If by an equivalence you mean a sentence of the form $A\leftrightarrow B$, then your example is not ideal, because it has the structure $\forall M (A(M)\leftrightarrow B(M))$ –  Christian Remling May 17 at 19:50
    
There's aspects of ill-definition that could be concerning. For example, with Perelman's proof, one way to shorten it would be to adjust the axioms. Take the Poincare conjecture as an axiom, and both directions become pretty straightforward. –  Ryan Budney May 17 at 19:51
    
Not a fascinating example, but "a square matrix is invertible iff it has nonzero determinant" seems like an example. –  François G. Dorais May 17 at 20:06
    
This sort of question comes up very naturally, but it is often hard to find precisely the notion we want to capture.
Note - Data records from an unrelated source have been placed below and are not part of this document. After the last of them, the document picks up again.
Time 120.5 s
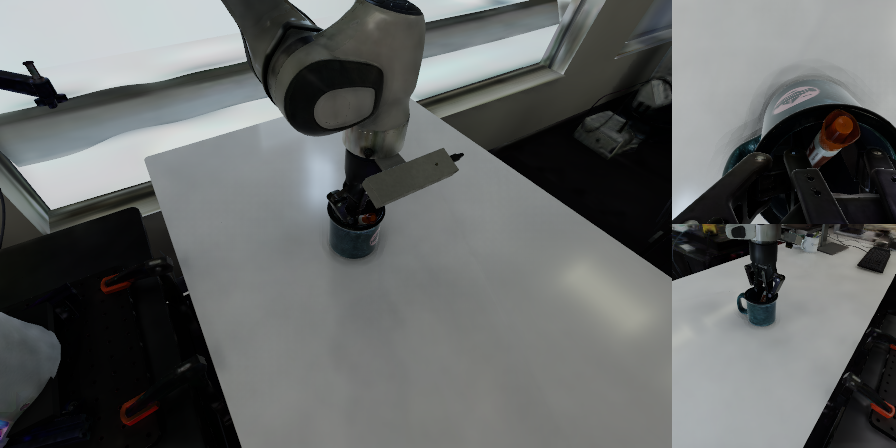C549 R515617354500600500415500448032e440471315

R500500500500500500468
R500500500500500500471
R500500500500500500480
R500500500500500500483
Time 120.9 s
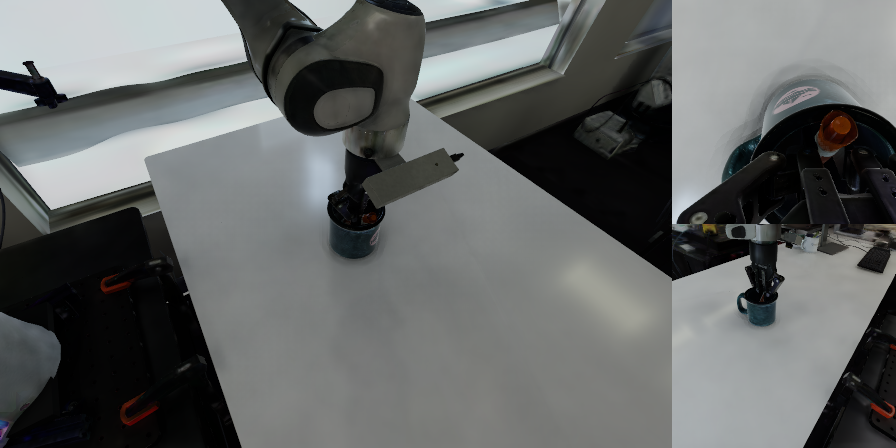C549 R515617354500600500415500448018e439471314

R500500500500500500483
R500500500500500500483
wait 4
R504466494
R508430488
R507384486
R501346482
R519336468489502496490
The length of a formal proof is not a very interesting metric, because we don't normally look at formal proofs anyway (so the length is meaningless for practice) and because the length depends as much on the proof system as on the theorem being proved. Reverse Mathematics can capture the set-existence axioms required for each direction. But trying to capture how "easy" or "natural" each direction is to prove is a challenge that has not been solved. –  Carl Mummert May 17 at 21:03

2 Answers 2

up vote 7 down vote accepted

I think that there are numerous trivial examples of this.

Take any implication $p\to q$ that is provable, but has no short proof. It follows that the equivalence $$q\leftrightarrow (p\vee q)$$ is also provable, and furthermore has a trivial proof in the forward direction, but no very short proof in the converse direction, since any such proof also gives a short proof that $p\to q$.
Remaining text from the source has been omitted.